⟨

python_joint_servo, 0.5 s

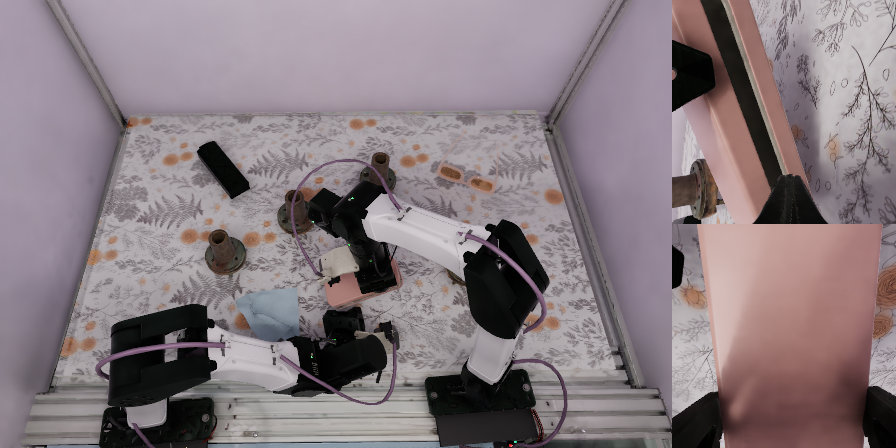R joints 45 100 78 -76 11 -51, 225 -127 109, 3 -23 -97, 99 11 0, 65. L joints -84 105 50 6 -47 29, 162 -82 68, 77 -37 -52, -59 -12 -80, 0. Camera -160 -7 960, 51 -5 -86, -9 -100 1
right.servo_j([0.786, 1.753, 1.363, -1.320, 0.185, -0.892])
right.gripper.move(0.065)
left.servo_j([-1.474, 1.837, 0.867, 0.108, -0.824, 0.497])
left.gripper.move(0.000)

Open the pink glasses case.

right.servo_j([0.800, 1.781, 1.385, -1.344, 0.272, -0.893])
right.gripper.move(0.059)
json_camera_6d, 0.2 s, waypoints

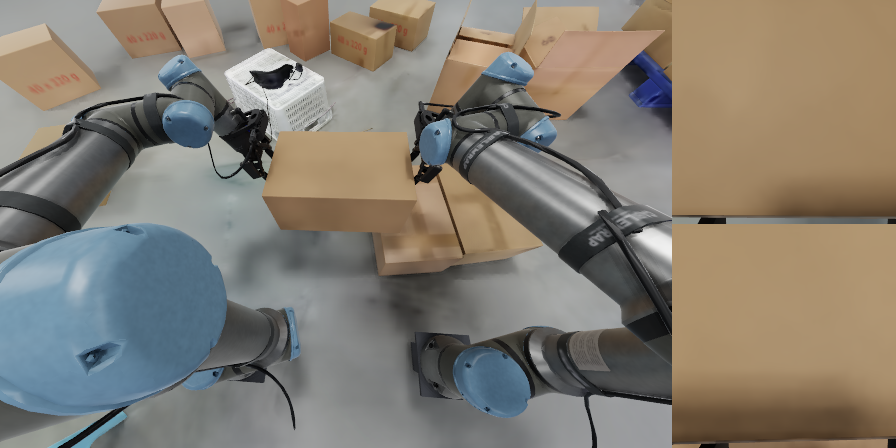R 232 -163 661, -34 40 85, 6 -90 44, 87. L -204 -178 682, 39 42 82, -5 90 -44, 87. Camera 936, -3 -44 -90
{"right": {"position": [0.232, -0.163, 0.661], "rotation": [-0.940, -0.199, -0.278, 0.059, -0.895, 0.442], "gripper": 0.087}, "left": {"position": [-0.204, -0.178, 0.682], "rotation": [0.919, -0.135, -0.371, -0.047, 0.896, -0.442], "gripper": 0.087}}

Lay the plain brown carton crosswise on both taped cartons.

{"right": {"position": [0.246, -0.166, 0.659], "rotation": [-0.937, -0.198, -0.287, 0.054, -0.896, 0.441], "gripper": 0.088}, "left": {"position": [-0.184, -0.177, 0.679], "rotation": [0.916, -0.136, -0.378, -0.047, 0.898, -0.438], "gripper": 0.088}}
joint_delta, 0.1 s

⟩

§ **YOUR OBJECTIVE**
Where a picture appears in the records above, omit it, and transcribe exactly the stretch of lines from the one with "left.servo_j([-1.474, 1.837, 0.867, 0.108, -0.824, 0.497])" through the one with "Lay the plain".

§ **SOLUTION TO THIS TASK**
left.servo_j([-1.474, 1.837, 0.867, 0.108, -0.824, 0.497])
left.gripper.move(0.000)

Open the pink glasses case.

right.servo_j([0.800, 1.781, 1.385, -1.344, 0.272, -0.893])
right.gripper.move(0.059)
json_camera_6d, 0.2 s, waypoints

R 232 -163 661, -34 40 85, 6 -90 44, 87. L -204 -178 682, 39 42 82, -5 90 -44, 87. Camera 936, -3 -44 -90
{"right": {"position": [0.232, -0.163, 0.661], "rotation": [-0.940, -0.199, -0.278, 0.059, -0.895, 0.442], "gripper": 0.087}, "left": {"position": [-0.204, -0.178, 0.682], "rotation": [0.919, -0.135, -0.371, -0.047, 0.896, -0.442], "gripper": 0.087}}

Lay the plain brown carton crosswise on both taped cartons.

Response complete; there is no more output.